Une proposition de taxe sur la fortune en Californie suscite une anxiété considérable parmi les fondateurs de la Silicon Valley, bien au-delà des préoccupations concernant le taux d'imposition actuel de 5 % de l'État. Le problème central réside dans l'accent mis par la taxe proposée sur les actions à droit de vote plutôt que sur la propriété réelle des actions, une structure qui pourrait avoir un impact disproportionné sur les fondateurs ayant des accords d'actions à deux catégories.
Le New York Post a souligné l'impact potentiel, citant l'exemple de Larry Page, qui détient environ 3 % de Google mais contrôle environ 30 % de son pouvoir de vote. En vertu de la taxe sur la fortune proposée, Page serait imposé sur ce contrôle de 30 %. Pour une entreprise dont la valorisation se chiffre en centaines de milliards de dollars, cela se traduit par une obligation fiscale substantielle. Le Post a également rapporté qu'un fondateur ancien élève de SpaceX, qui construit actuellement une technologie de réseau, pourrait être confronté à une facture fiscale au stade de la série B qui éliminerait effectivement la totalité de ses avoirs.
Cette structure fiscale potentielle a soulevé des inquiétudes quant à son impact sur les entreprises en phase de démarrage et sur l'innovation. Les fondateurs s'appuient souvent sur le contrôle du droit de vote pour guider leurs entreprises à travers les phases de croissance critiques. Une charge fiscale importante sur ces actions à droit de vote pourrait dissuader la prise de risques et potentiellement forcer les fondateurs à renoncer prématurément au contrôle.
David Gamage, professeur de droit à l'Université du Missouri qui a participé à l'élaboration de la proposition, estime que la réaction de la Silicon Valley est une exagération.
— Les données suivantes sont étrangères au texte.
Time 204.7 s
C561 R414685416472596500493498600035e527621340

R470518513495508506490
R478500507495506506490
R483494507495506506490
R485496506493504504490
Il a suggéré aux fondateurs de consulter des fiscalistes et d'utiliser des comptes de report pour les actifs qu'ils ne veulent pas voir imposés immédiatement, la Californie prélevant 5 % chaque fois que ces actions sont finalement acquises. Cependant, la complexité et les implications potentielles à long terme de telles stratégies de report restent un point de discorde.
Le débat autour de cette proposition de taxe sur la fortune souligne la tension permanente entre les efforts de la Californie pour lutter contre les inégalités de richesse et son désir de maintenir sa position de plaque tournante mondiale de la technologie et de l'innovation. L'avenir de cette proposition, et son impact potentiel sur l'industrie technologique, reste incertain, mais elle a sans aucun doute suscité une conversation essentielle sur l'équilibre entre la fiscalité et l'incitation à l'activité entrepreneuriale.